24 Frames (screenshot by the author for Hyperallergic)

Last year, cinephiles mourned the demise of the streaming platforms FilmStruck and Fandor (the latter’s Amazon add-on continues to work for now, at least). Both were much-loved sources for the kinds of films that mainstream sites such as Netflix and Hulu have mostly abandoned. But there’s fresh hope for movie fans seeking subscription services with robust, diverse, and interesting catalogs. Over the past month, two streaming sites have launched. OVID is a joint venture between multiple indie companies, including arthouse stalwarts Icarus and Grasshopper. The Criterion Channel is the new streaming branch of the Criterion Collection, unquestionably the most revered boutique distributor today. For this month’s roundup of streaming recommendations, we’re highlighting some films you can currently only see online via these new sites.

24 Frames

The final film by Iranian titan Abbas Kiarostami is, as the title suggests, a series of 24 tableaux. All in black and white, mostly depicting nature scenes, and with heavy use of painterly effects, Kiarostami took inspiration from portraiture and photography to probe the circumstances surrounding specific images (the 24 frames) rather than merely show the images themselves. An elegiac film you could think about for years.

On the Criterion Channel.


Chantal Akerman intended to make a loving tribute to the American South when she traveled there in the late ’90s. But then came the brutal racist murder of James Byrd Jr., which spurred her to change tack entirely. Akerman’s version of a crime documentary is unlike anything you’ll find on Netflix today, spurning sensationalism and morbid rubbernecking in favor of careful reconstruction and meditation on the murder and the circumstances around it.

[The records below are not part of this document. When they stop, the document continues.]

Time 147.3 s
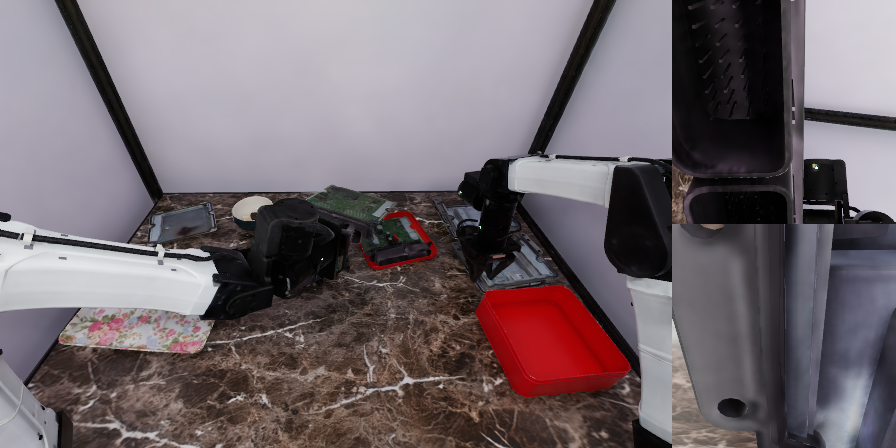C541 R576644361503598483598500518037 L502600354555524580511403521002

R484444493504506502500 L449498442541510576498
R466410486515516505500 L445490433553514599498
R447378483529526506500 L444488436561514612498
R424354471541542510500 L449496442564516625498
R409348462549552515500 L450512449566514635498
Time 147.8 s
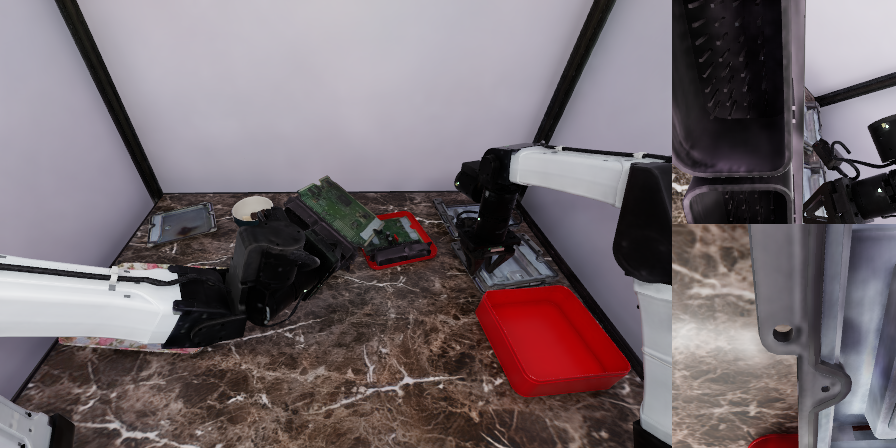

News From Home (screenshot by the author for Hyperallergic)

News from Home 

Flipping services but sticking with Akerman, News from Home is a reconstruction of her time living in New York as a 21-year-old in the early ’70s. She returned to the city in 1976 and filmed the places she often visited when she was living there. In voiceover, she reads the letters she wrote to her mother back then. The result is a deeply relatable portrait of what it’s like to be displaced as a young person for the first time.

On the Criterion Channel.

The Battle of Chile

Patricio Guzmán’s three-part documentary epic lays out the events leading up to Chile’s 1973 coup d’état, in which the military overthrew democratically elected socialist president Salvador Allende with the backing of the CIA. The film is an invaluable look at how reactionary forces take power to fight progress, step by step.


Onibaba (screenshot by the author for Hyperallergic)


This Japanese horror classic from director Kaneto Shindo features a middle-aged woman and her young daughter-in-law struggling to survive on their own in a remote hut during a time of war. When the younger woman begins sleeping with an attractive neighbor, the older woman takes to impersonating a demon to scare them apart. It’s a creepy, thrilling parable about jealousy and isolation.

On the Criterion Channel.

Fengming, a Chinese Memoir

Decades of Chinese history are packed into a three-hour monologue from a woman who lived through it. In an extreme minimalist setup envisioned by modern master Wang Bing, He Fengming speaks about the aftermath of the Chinese Revolution, during which her dedication to the Maoist cause gave way to multiple imprisonments and ultimately political rehabilitation during the Cultural Revolution.


Zazie dans le Metro (screenshot by the author for Hyperallergic)

Zazie dans le Métro

Louis Malle’s madcap live-action cartoon follows a 9 1/2-year-old girl and her uncle on various adventures throughout Paris. It’s essentially an excuse to try out whatever filmmaking technique Malle could think of, throwing anything and everything at the wall. Delirious, breathless fun.

On the Criterion Channel.

Shorts by Kihachirō Kawamoto

Kihachirō Kawamoto was a legendary doll maker and animator who helped bring bunraku (Japanese puppet theater) into cinema. Drawing on Japanese folklore and tradition, these shorts display a marvelous attention to the details of performance and expression, all done with puppets.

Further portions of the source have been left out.